Experimental Evaluation of Parameterized Algorithms for Feedback Vertex Set

TL;DR

This paper provides a comprehensive experimental comparison of various fixed-parameter and branching algorithms for the Feedback Vertex Set problem, highlighting the performance differences and potential of relaxation-based approaches.

Contribution

It offers the first extensive experimental evaluation of parameterized algorithms for Feedback Vertex Set, including analysis of relaxation-based methods.

Findings

Relaxation-based approaches outperform classic algorithms in some cases

Significant performance variation among different fixed-parameter algorithms

Experimental results guide future algorithm development for Feedback Vertex Set

Abstract

Feedback Vertex Set is a classic combinatorial optimization problem that asks for a minimum set of vertices in a given graph whose deletion makes the graph acyclic.
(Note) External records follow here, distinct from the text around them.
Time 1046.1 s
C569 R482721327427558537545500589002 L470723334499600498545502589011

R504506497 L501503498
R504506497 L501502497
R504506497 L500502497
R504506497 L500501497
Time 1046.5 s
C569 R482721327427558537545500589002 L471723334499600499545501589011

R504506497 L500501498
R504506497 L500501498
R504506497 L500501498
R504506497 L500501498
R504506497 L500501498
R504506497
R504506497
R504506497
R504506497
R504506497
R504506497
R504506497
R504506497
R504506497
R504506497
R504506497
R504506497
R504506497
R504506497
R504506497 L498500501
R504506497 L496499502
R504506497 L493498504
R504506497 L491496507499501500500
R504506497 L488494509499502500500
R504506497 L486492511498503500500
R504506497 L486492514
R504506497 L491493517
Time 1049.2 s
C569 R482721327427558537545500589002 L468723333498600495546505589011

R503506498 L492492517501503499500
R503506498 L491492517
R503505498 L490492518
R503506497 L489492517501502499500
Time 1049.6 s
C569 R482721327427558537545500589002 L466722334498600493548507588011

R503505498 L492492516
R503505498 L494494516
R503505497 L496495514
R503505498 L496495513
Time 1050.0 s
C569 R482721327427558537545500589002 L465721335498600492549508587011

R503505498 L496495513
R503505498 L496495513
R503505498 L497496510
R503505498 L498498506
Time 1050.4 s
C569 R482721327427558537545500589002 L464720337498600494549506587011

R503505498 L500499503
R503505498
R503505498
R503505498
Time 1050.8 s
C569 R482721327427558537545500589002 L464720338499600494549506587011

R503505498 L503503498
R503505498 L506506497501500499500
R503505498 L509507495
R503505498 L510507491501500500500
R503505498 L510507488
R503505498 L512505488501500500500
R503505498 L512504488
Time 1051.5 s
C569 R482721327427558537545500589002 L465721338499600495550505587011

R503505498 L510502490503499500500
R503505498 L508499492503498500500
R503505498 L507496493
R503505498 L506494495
From the point of view of parameterized algorithms and fixed-parameter tractability, Feedback Vertex Set is one of the landmark problems: a long line of study resulted in multiple algorithmic approaches and deep understanding of the combinatorics of the problem. Because of its central role in parameterized complexity, the first edition of the Parameterized Algorithms and Computational Experiments Challenge (PACE) in 2016 featured Feedback Vertex Set as the problem of choice in one of its tracks. The results of PACE 2016 on one hand showed large discrepancy between performance of different classic approaches to the problem, and on the other hand indicated a new approach based on half-integral relaxations of the problem as probably the most efficient approach to the problem. In this paper we provide an exhaustive experimental evaluation of fixed-parameter and branching algorithms for Feedback Vertex Set.